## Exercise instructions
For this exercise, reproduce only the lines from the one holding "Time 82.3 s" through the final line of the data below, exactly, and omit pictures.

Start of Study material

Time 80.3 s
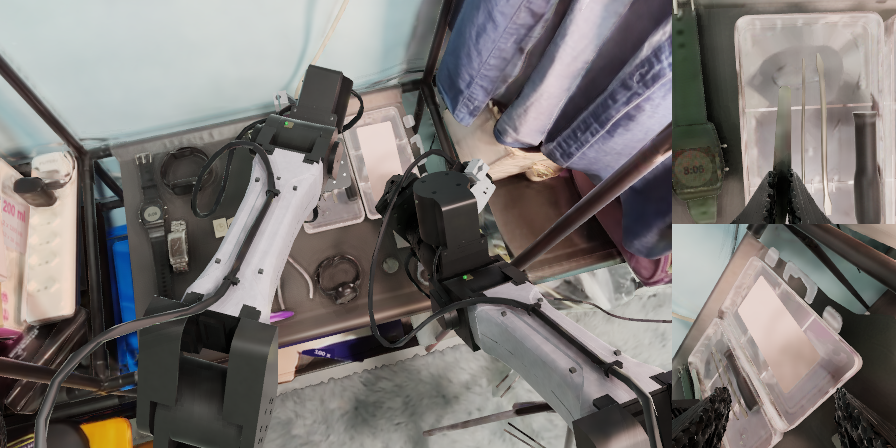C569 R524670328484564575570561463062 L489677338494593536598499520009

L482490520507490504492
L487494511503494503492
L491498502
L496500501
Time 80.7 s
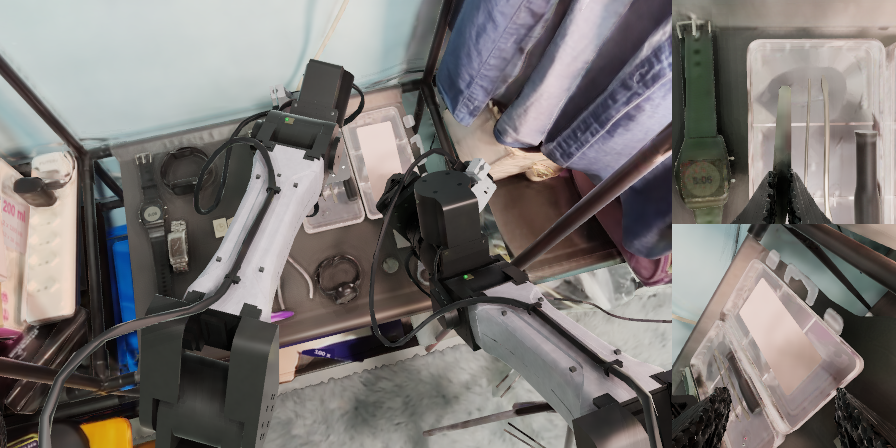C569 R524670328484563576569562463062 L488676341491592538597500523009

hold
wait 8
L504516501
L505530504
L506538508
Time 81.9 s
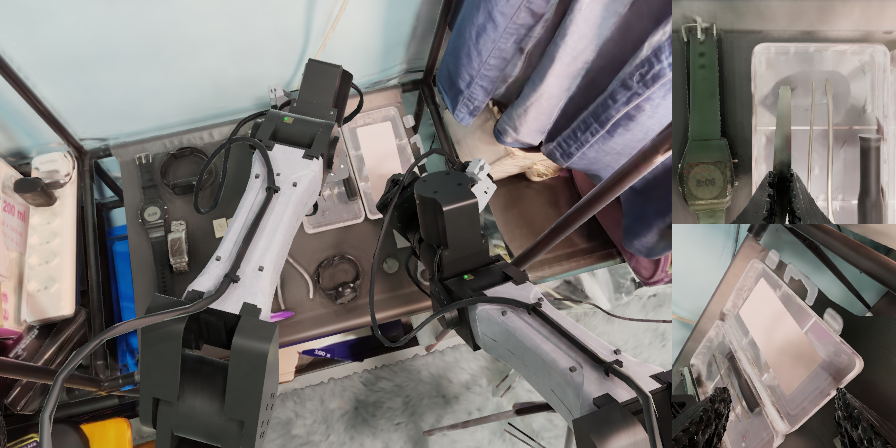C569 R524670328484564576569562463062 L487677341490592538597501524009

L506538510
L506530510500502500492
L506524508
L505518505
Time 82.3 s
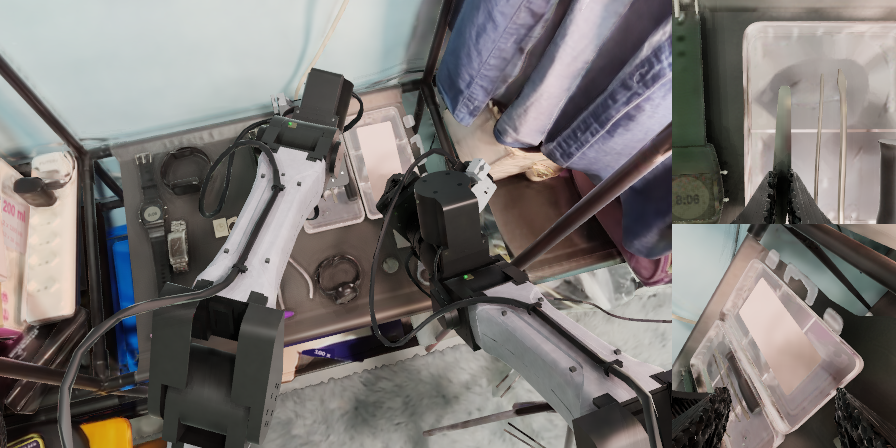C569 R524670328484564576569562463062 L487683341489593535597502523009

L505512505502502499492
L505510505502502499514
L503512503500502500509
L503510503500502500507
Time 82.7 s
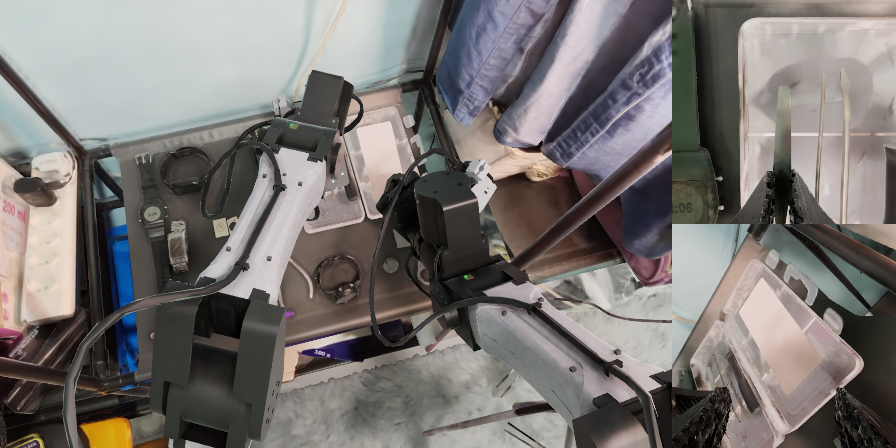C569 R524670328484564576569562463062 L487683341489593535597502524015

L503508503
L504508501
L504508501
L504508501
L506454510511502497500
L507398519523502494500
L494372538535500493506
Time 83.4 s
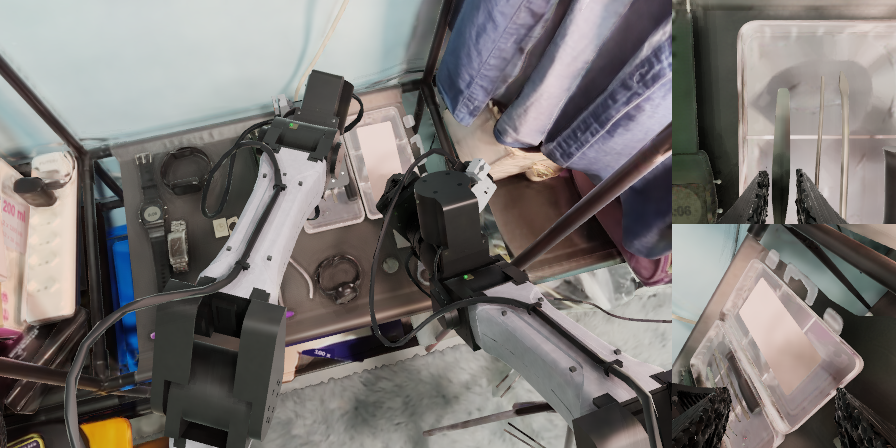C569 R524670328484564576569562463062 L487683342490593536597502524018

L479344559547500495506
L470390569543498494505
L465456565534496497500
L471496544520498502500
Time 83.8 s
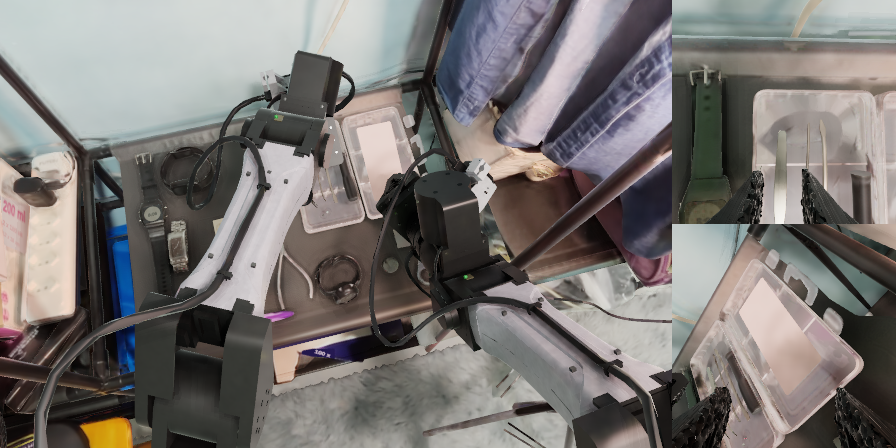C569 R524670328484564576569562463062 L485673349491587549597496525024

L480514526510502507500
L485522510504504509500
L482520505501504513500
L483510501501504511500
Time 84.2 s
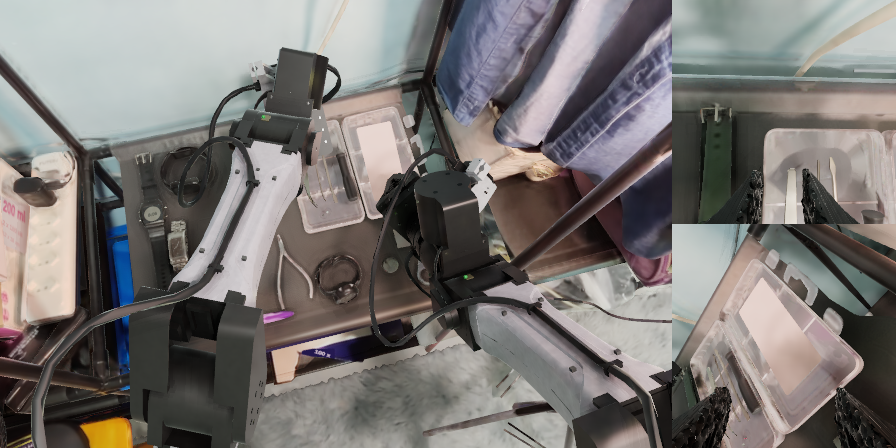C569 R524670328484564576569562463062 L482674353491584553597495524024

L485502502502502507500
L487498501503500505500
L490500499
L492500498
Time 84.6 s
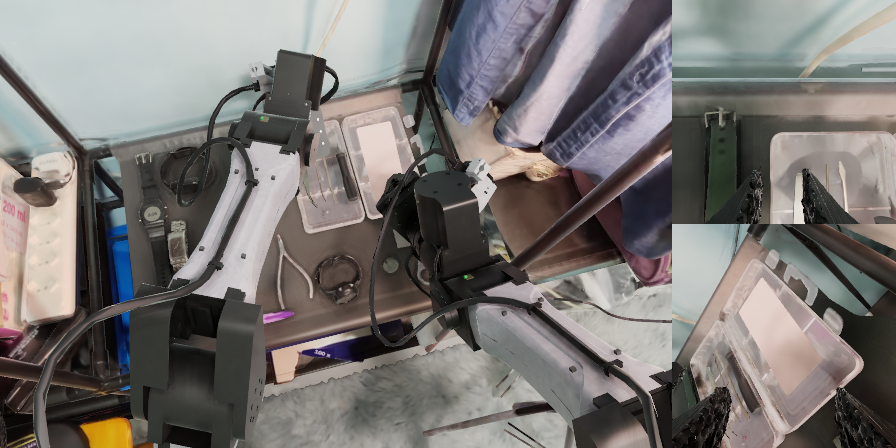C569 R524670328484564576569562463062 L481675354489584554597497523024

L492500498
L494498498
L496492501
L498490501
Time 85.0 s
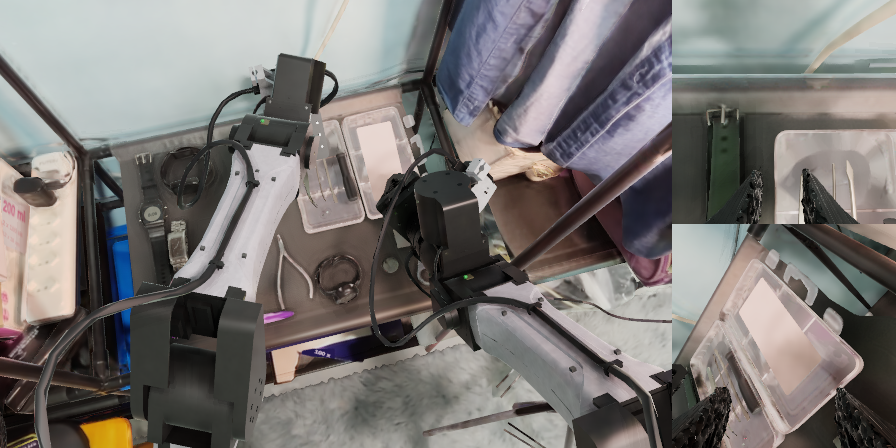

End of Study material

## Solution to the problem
Time 82.3 s
C569 R524670328484564576569562463062 L487683341489593535597502523009

L505512505502502499492
L505510505502502499514
L503512503500502500509
L503510503500502500507
Time 82.7 s
C569 R524670328484564576569562463062 L487683341489593535597502524015

L503508503
L504508501
L504508501
L504508501
L506454510511502497500
L507398519523502494500
L494372538535500493506
Time 83.4 s
C569 R524670328484564576569562463062 L487683342490593536597502524018

L479344559547500495506
L470390569543498494505
L465456565534496497500
L471496544520498502500
Time 83.8 s
C569 R524670328484564576569562463062 L485673349491587549597496525024

L480514526510502507500
L485522510504504509500
L482520505501504513500
L483510501501504511500
Time 84.2 s
C569 R524670328484564576569562463062 L482674353491584553597495524024

L485502502502502507500
L487498501503500505500
L490500499
L492500498
Time 84.6 s
C569 R524670328484564576569562463062 L481675354489584554597497523024

L492500498
L494498498
L496492501
L498490501
Time 85.0 s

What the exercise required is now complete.